Courtesy Photo
Directed by Jay Roach

Starring Mike Myers, Elizabeth Hurley, Michael York, Mimi Rogers & Robert Wagner.

Cameos: Carrie Fisher, Tom Arnold, Beavis & Butthead.

Read our review of
"Austin Powers: The Spy Who Shagged Me"
"Austin Powers in Goldmember"

"Austin Powers:
International Man of Mystery"


Opened: May 2, 1997 Rated: PG-13


If anybody can make a James Bond spoof as deadpan funny as "Our Man Flint" it's Mike Myers, or so I told myself in anticipation of "Austin Powers: International Man of Mystery."

I hate being wrong.

Thirty years after the poker-faced "Flint" movies mocked 007 with debonair super-spy Derek Flint, who wore hip huggers with gadget belts and knew bouillabaisse like some secret agents know fine wine, James Bond has been resurrected and is once again ripe for satire.

But "Austin Powers" feels more like the unfortunate amalgamation of a drawer full of short skits Myers has been holding on to since "Saturday Night Live." His script (he wrote and produced in addition to starring) has only about 10 minutes of story used to weakly string together a catalog of knock-knock-quality jokes, many of which run on far longer than the small laugh they supply.

Early on the parody works. Opening in 1967, we find Austin Powers (Myers) is a British swinger/spy/fashion photographer/pop culture celebrity with a psychedelic carnival wardrobe of crushed velvet and cravats.

His nemesis Dr. Evil (also played by Myers) is, of course, a bald, scarred, nerhu-wearing terrorist who strokes a fluffy white cat while killing off bounty hunters in his underground board room. Anyone who has seen early Bond pictures knows this is tease on Ernst Stavro Blofeld, the head of the dreaded SPECTRE.

There are dozens of nods to the Bond pictures in the early scenes, which have a Peter Sellers ring to them that raises the audience's hopes.

But Sellers himself was in a disappointing Bond spoof once -- "Casino Royale" -- a fact that serves as a harbinger that "Austin Powers" is headed for trouble.

For no apparent reason, Dr. Evil has himself cryogenically frozen during a shoot-out with Powers and re-emerges 30 years later to take another stab at world domination. Powers follows suit, waking up in 1997, and the rest of the film is one long fish-out-of-water joke with the occasional overt sexual innuendo thrown in when things get slow.

After the set-up, plot pointers show up only periodically to vaguely outline Dr. Evil's plan to steal a nuke and ransom the world for $1 million (his grasp of economics is 30 years behind).

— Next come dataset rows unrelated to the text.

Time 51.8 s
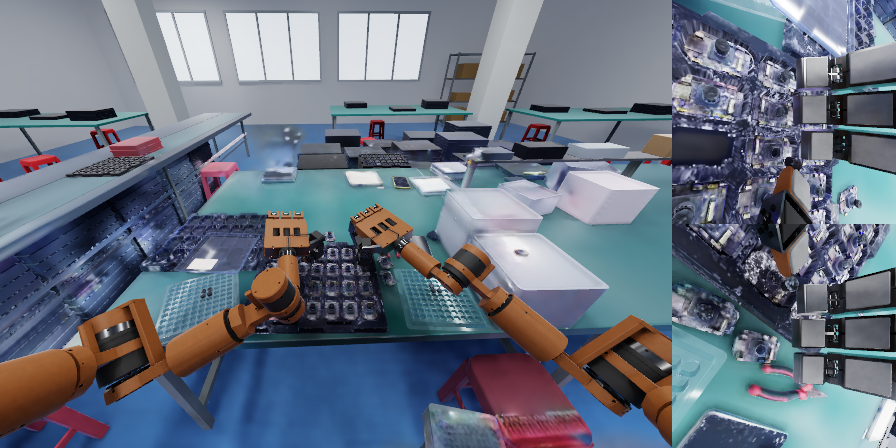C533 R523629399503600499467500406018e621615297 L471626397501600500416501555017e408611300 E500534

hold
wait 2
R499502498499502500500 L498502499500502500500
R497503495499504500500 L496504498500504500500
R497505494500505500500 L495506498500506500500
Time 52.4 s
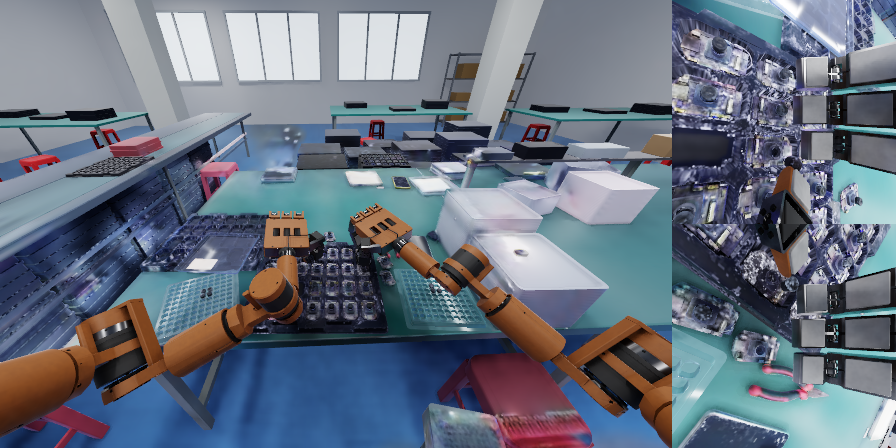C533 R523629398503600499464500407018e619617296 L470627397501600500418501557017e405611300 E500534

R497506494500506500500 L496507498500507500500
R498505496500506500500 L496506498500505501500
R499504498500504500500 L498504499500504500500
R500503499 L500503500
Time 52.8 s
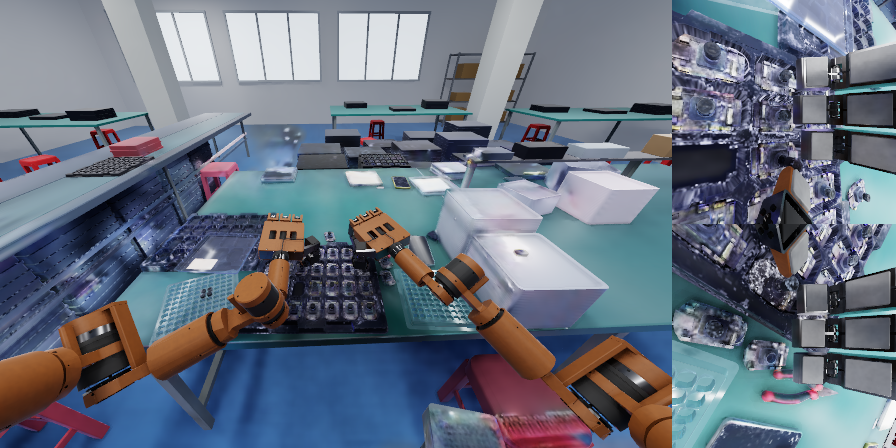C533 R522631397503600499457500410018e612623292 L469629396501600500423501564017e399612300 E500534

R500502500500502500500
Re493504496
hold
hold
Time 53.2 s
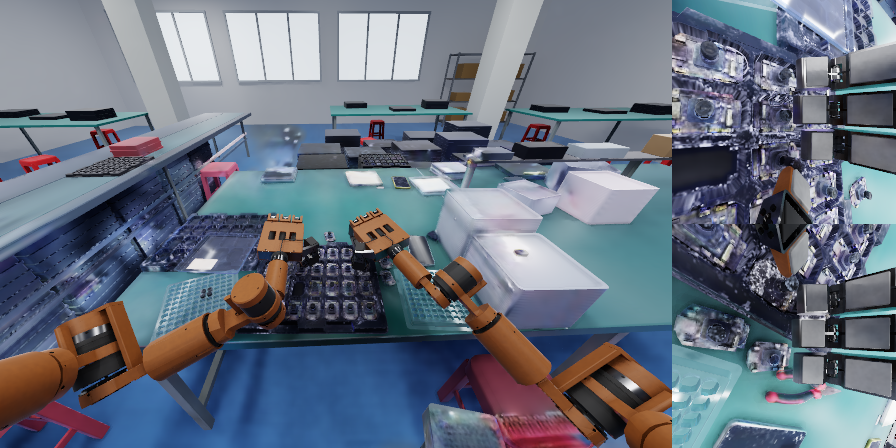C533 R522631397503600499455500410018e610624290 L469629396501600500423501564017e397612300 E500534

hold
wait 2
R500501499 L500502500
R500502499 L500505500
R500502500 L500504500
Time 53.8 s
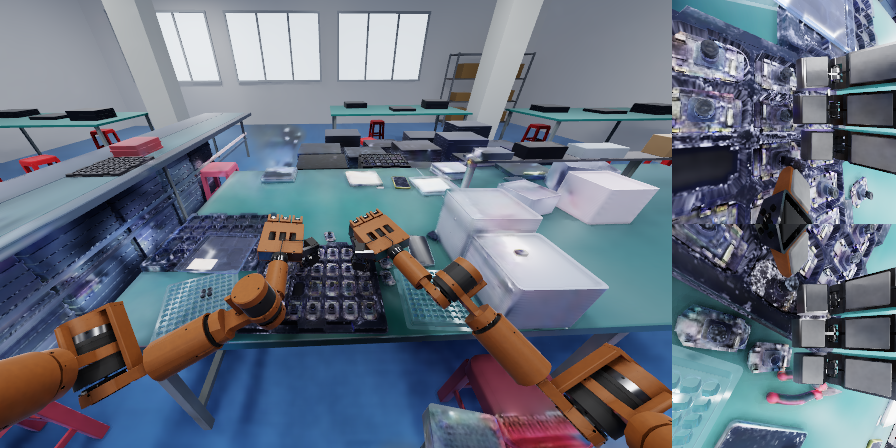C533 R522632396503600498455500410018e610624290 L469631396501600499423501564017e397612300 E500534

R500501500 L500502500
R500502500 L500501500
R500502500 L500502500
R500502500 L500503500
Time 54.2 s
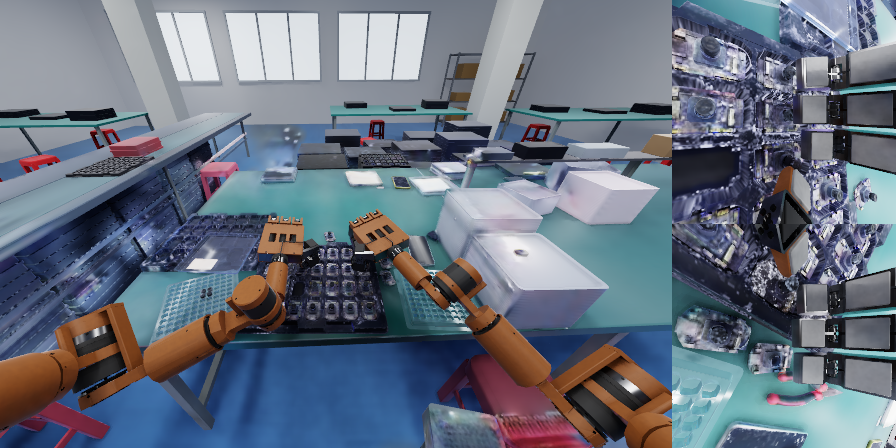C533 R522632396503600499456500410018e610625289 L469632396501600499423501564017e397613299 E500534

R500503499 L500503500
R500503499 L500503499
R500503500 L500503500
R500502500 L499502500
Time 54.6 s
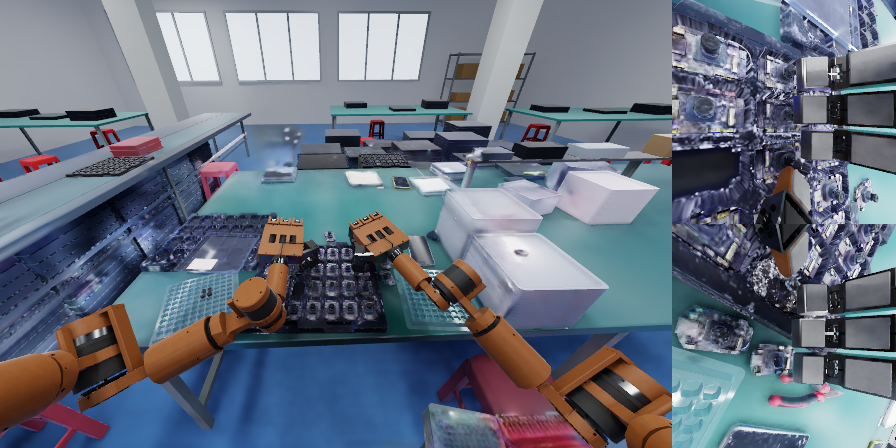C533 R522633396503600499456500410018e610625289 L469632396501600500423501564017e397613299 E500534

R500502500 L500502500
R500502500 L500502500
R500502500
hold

That throw-away plot, totally void of deft or ironic references that could have made the movie cagey and clever, instead serves only as a wire framework for three run-on gags.

Gag one: Powers is paired with Agent Kensington (Elizabeth Hurley), the conservative daughter of his former sex-pot partner. Powers' continual propositions to "shag" get old quickly.

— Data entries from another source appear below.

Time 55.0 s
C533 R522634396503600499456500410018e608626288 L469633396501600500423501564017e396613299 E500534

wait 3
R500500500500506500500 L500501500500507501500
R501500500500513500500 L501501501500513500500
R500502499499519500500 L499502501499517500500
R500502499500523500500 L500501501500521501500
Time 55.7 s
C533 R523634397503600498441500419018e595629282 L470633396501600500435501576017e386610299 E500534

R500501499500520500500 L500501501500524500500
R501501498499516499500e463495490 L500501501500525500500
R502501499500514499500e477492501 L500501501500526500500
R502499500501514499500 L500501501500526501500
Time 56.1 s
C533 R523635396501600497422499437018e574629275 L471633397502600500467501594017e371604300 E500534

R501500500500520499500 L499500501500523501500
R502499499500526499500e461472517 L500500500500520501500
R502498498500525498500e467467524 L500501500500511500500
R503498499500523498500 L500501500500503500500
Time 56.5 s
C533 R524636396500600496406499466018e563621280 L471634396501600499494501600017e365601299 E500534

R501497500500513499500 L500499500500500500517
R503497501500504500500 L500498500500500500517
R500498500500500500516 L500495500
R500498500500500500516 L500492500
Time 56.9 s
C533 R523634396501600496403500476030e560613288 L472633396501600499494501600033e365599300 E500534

Gag two: Dr. Evil tries to buddy up to his disinterested, Generation X son, born of a test-tube experiment while he was in deep freeze ("But dad, I don't want to take over the world," etc., etc.).

Gag three: Austin Powers and Dr. Evil are 30 years behind the times. Evil proposes punching a hole in the Ozone layer to kill humanity with skin cancer. When he's told that already happened, he goes with the old standby -- the nukes-and-ransom route.

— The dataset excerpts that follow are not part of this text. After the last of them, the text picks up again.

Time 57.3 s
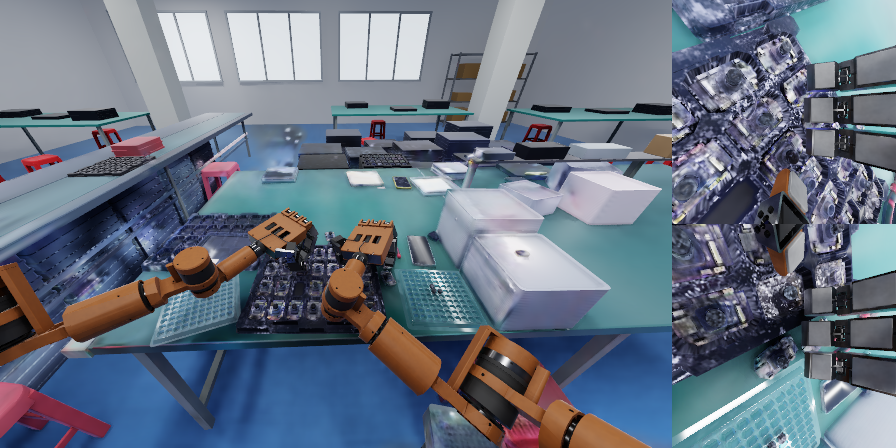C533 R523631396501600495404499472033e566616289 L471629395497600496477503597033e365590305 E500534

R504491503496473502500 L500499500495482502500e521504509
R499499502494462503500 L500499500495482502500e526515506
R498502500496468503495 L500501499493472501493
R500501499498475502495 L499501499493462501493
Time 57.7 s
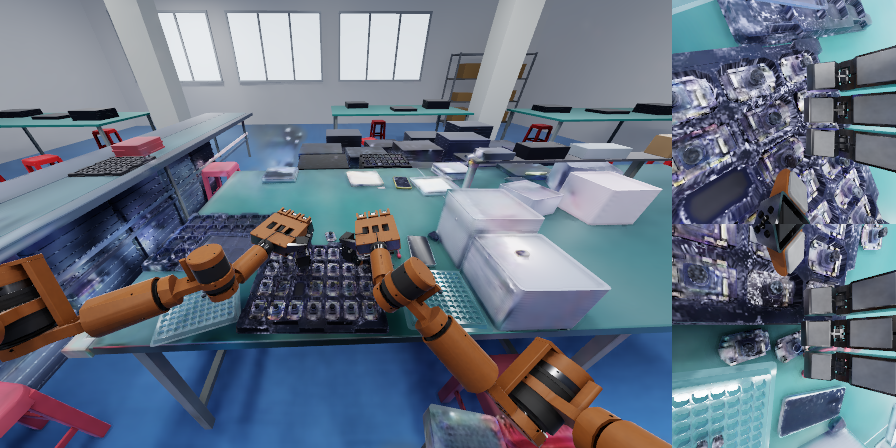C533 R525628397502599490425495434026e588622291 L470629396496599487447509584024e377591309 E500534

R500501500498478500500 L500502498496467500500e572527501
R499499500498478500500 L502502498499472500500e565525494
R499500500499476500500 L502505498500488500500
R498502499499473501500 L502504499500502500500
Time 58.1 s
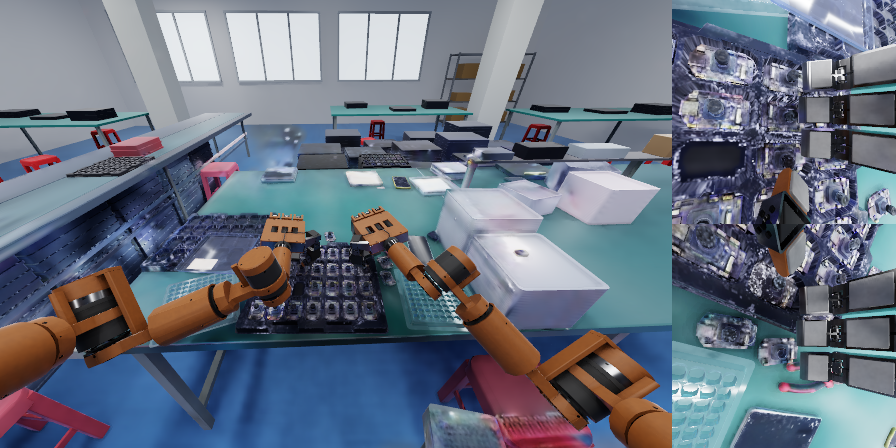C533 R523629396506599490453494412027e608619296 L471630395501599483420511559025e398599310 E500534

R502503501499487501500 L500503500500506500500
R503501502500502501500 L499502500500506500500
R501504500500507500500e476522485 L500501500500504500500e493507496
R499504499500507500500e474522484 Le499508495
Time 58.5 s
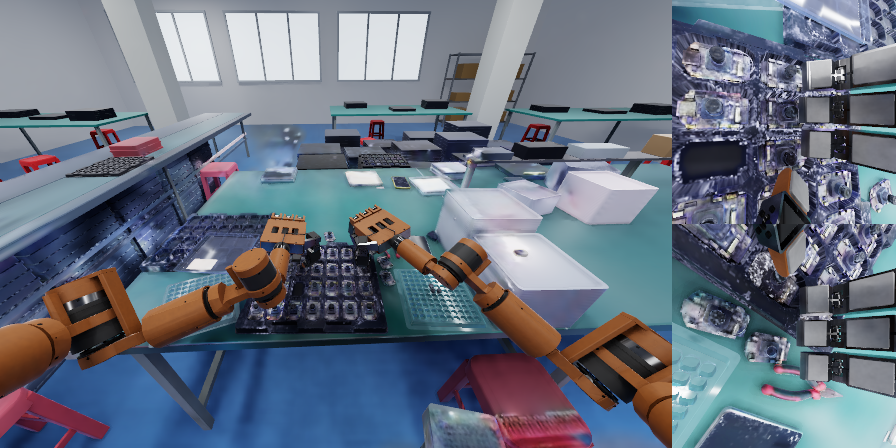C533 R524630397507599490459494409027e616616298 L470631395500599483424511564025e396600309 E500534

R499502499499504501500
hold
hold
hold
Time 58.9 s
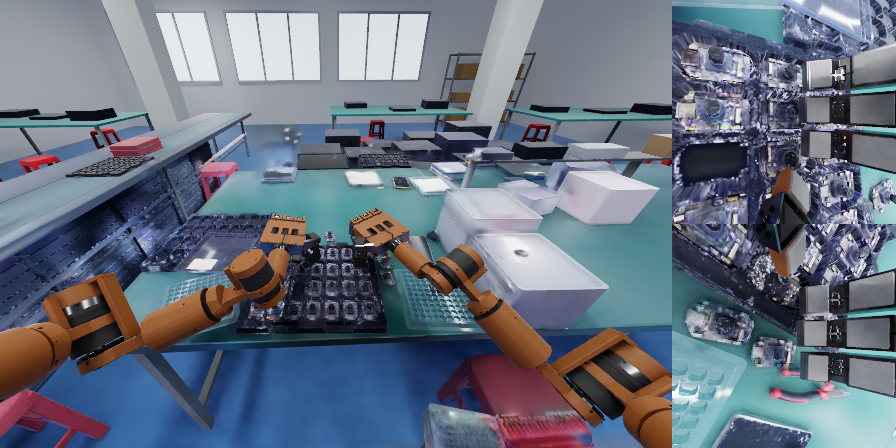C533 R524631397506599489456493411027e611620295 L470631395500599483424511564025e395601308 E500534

The movie's shortcomings can be blamed squarely on Myers. It's his disappointing script that dwells forever on momentarily funny quips and tired stereotypes (Powers is English, therefore he has bad teeth), and his single-joke performances as Powers and Dr. Evil that dilute what could have been a snappy spoof.

After the initial homages to Flint and Bond (one girl has a double-entendre name that couldn't be printed in a family newspaper), the only fun to be had in "Austin Powers" is watching for cameos. The movie is littered with them.

Robert Wagner plays the one-eyed CEO of Evil's multi-billion dollar front company (so what does Evil need with all that ransom money anyway?) and Burt Bacharach serenades Agent Kensington on Powers' behalf.

Uncredited parts also go to Carrie Fisher, who pops up as a family therapist helping Evil work things out with junior; Tom Arnold, who plays a cowboy tourist that Powers runs into in a Las Vegas men's room; and Beavis and Butthead.